What inequalities should one know to evaluate limits fluently?

$-1\leq \sin(x)\leq 1$, and the same is true for $\cos$

The AM-GM inequality is so popular it has its own tag on this site.

This inequality involving the choose function is pretty commonly used when the choose function or exponential function pop up $$\frac{n^k}{k^k}\leq {n\choose k}\leq\frac{n^k}{k!}\leq \frac{(n\cdot e)^k}{k^k}$$


A good thing to have in mind is the hierarchy of common functions. In synthetic form

For all $a∈ℝ$, $b⩾1$, $c>1$, $d>1$ and $x>1$

$$ a ≺ \log(\log(n)) ≺ \log(n)^b ≺ n^{\frac{1}{c}} ≺ n ≺ n \log(n) ≺ n^d ≺ x^n ≺ n!≺ n^n $$

when $n⟶+∞$, using Hardy's notations for asymptotic domination¹.

Note that this does not give you the specific $N$ where one gets superior to the other, though.

You might also derive useful comparisons from the Théorème de croissances comparées for which I don't know of any equivalent in English literature, but which is simply the following

For all $a>0$ and $b>0$ $$ x^a = o_{+∞}(e^{bx}) $$ $$ \ln(x)^a = o_{+∞}(x^b) $$ and $$ \lvert\ln(x)\rvert^a = o_{0}(x^b) $$


1. Which is messed up, because those are obsolete, but there are not other convenient notations for asymptotic domination as a (strict partial) order. What I was taught was that the Vinogradov notation $f ≪ g$ stood for $f=o(g)$, but apparently it is $f=O(g)$ instead. We really need a standardization of those things.

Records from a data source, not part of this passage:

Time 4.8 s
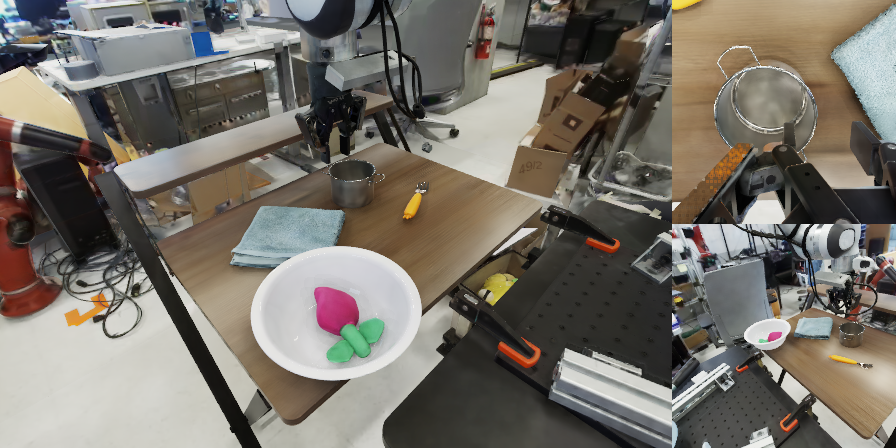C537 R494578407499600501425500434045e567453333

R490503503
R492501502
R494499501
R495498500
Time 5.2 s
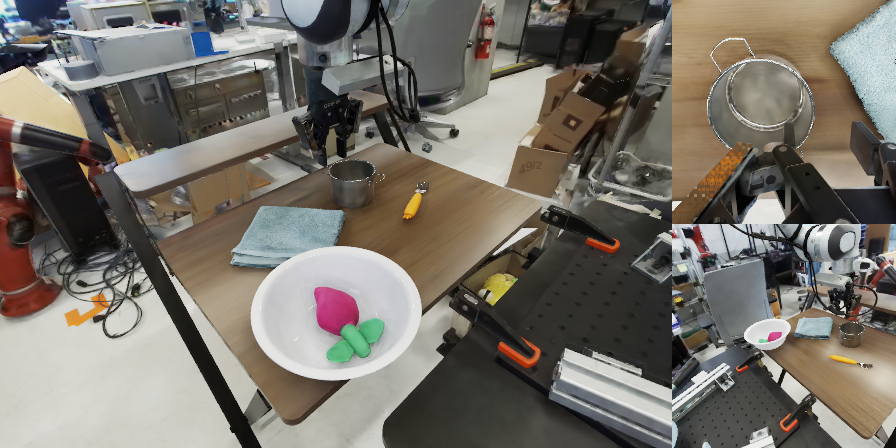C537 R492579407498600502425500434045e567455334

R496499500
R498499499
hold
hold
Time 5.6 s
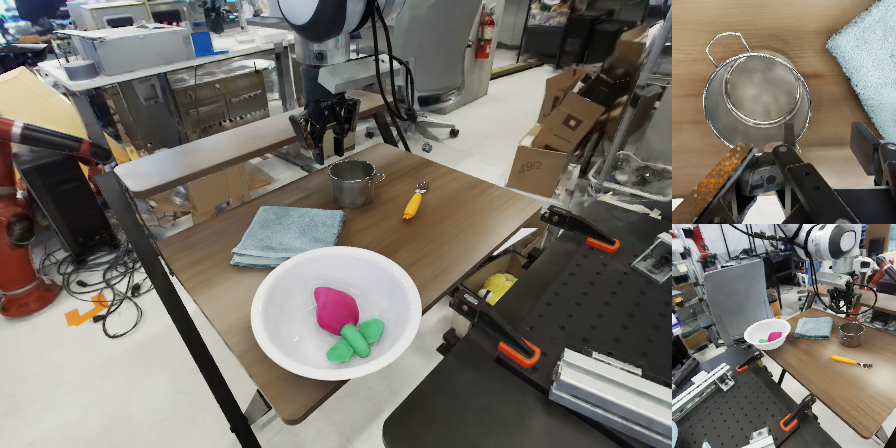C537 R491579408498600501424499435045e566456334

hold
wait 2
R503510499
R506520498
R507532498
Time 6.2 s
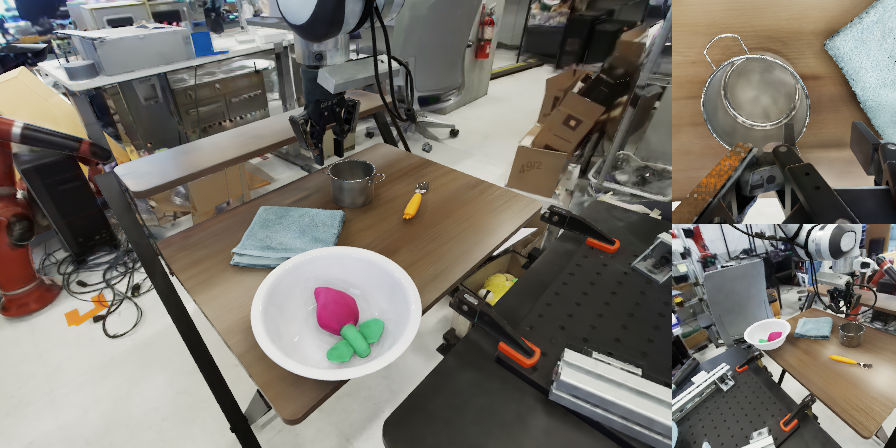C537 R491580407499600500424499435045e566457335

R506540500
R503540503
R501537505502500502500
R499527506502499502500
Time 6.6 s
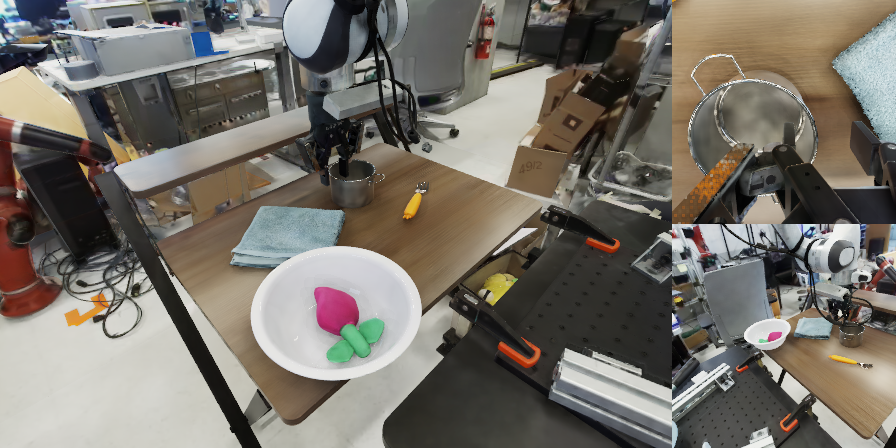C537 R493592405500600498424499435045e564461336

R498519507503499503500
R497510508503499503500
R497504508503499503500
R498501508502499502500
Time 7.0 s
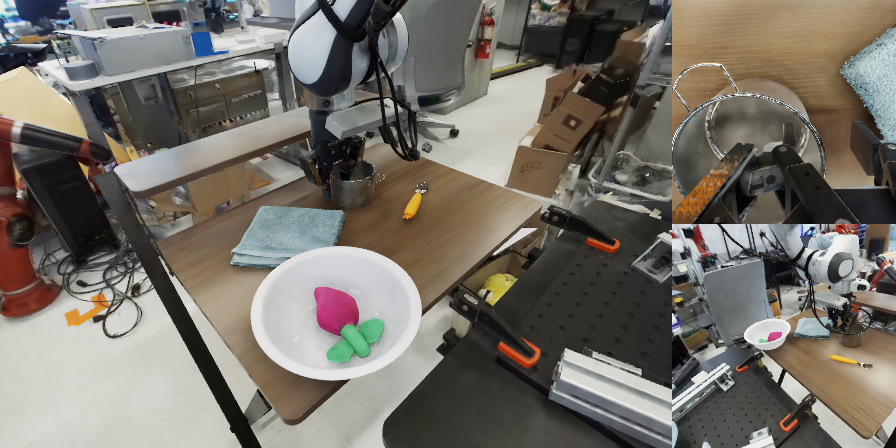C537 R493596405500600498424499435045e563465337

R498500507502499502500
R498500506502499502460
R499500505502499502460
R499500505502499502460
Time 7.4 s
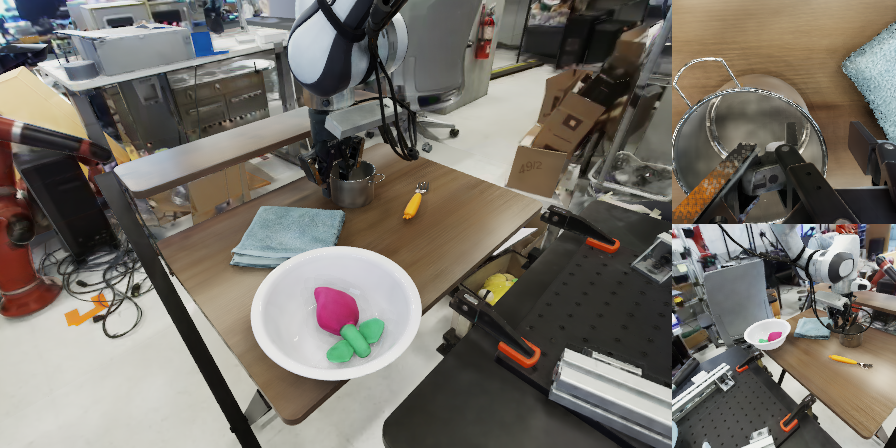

Two useful things to know in calculating limits are:

  • For all $a>1,\alpha > 0$, there exists some $N$ such that $\log_a n < n^\alpha$ for $n>N$
  • For all $a>1, \alpha > 0$, there exists some $N$ such that $a^n > n^\alpha$ for all $n>N$

In other words, the exponential function is faster than any power, and log is slower than any power.